I am not sure if one or both are shoot-through, or is the LCC meant to be reflective? I believe you are supposed to shoot a flat white surface for the Sinar white shading files, but I imagine it would work with an evenly lit opaque filter as well...

Ideally it would be able to make white shading files, and then function as a white balance tool in the field...
 

thomas

New member
Ideally it would be able to make white shading files, and then function as a white balance tool in the field...
as for white balance I'd assume it's not a big difference. regarding white shading I see the lenses on the front of the expo-disk critical (though there is a matte screen behind them). Too, some vignetting could be introduced. Just my thoughts... never tried the expo disk.
The LCC plate works very well (yes, shoot through). However I often use a grey card reflecting the light in the scene as well for WB.
 
E

ericstaud

Guest
Hello, I was wondering if you guys had any experience here. I am looking for something to use for white balance and creating white shading files for my Sinar back. I am curious if anyone knows which would work better, an expodisc or an LCC like Capture Integration sells?

I am not sure if one or both are shoot-through, or is the LCC meant to be reflective?
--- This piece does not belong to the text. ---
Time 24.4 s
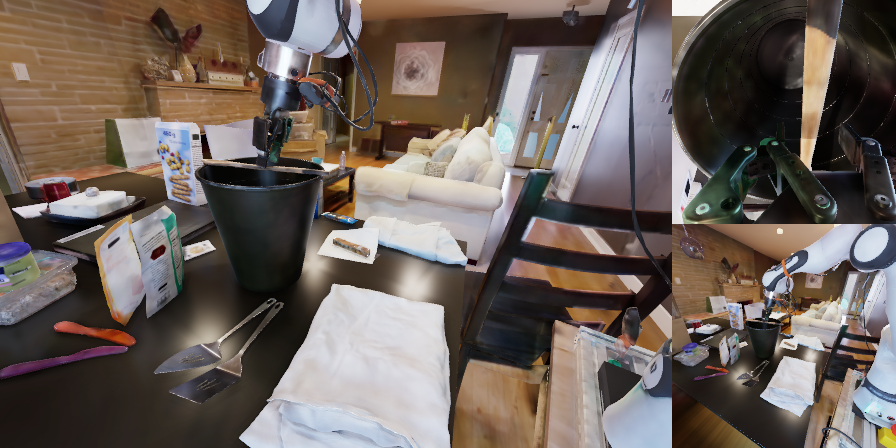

I believe you are supposed to shoot a flat white surface for the Sinar white shading files, but I imagine it would work with an evenly lit opaque filter as well...
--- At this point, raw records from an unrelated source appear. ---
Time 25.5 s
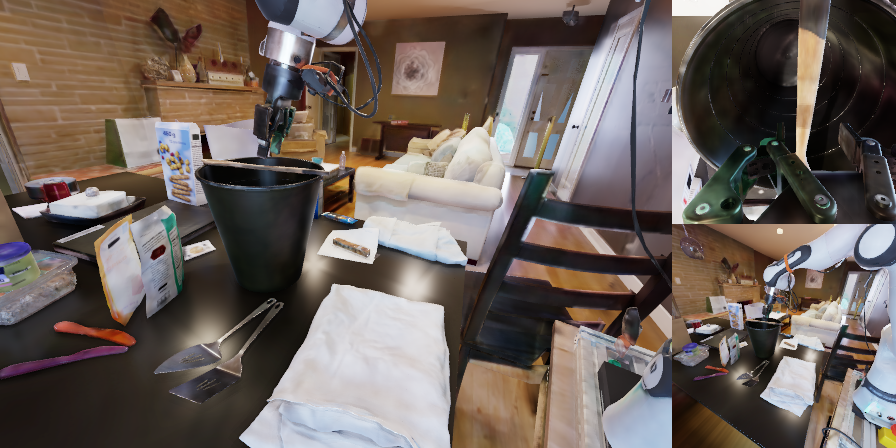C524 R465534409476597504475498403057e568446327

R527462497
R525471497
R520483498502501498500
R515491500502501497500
Ideally it would be able to make white shading files, and then function as a white balance tool in the field...
Both the white plexi and the Expodisc work fine for Shading/LCC and also for white balance. The Expodisc can give some vignetting if not big enough. The Capture integration version is the way to go for price. Before that one was available I bought the Expodisc because it had a strap I could hang from my neck or the tripod. The plex that comes with Phase one cameras is about 5"x7" and I didn't want to cut it down or drill a hole to put my own strap on it.


These things work great for white balance, but you have to turn the camera to the light source.
 

etrump

Well-known member
I use the small LCC card that CI sells. I tested several scenes using both LCC and Expo and they were usually within 50 degrees of each other.
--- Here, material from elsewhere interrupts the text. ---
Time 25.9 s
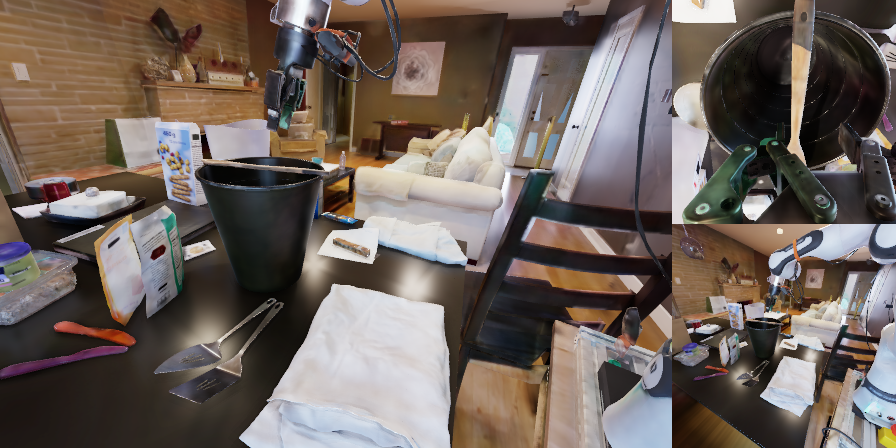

Like Thomas, I find shooting a gray card in the scene for WB reference is more accurate in scenes that have a lot of the same color. Shooting the LCC card gives you an average of the reflected light of the scene while the gray card gives you the temp of the ambient light. Having both takes an extra image but sometimes one is better than the other.

For instance, this image had so much green it threw off the LCC calibration. The temp was right but the green/megenta slider was removing too much green so the water had a slight megenta cast. I shot a gray card and the color cast was much closer.

 

Bob

Administrator
Staff member
the lcc plate works very well for lcc, but white balance is better with a card designed to te purpose, The problem is that if you are in an area of filtered daylight, you might not want that as your white balance eference. For most landscapes, just set the back to daylight or cloudy as appropriate, then just tweak a bit to taste. This is better than a cast that might be caused by filtered light on your white balance card.
-bob
 

Stuart Richardson

Active member
Thanks Bob -- but my back has strange white balance issues -- just setting it to daylight or cloudy does not really work. This is why I am looking into another solution.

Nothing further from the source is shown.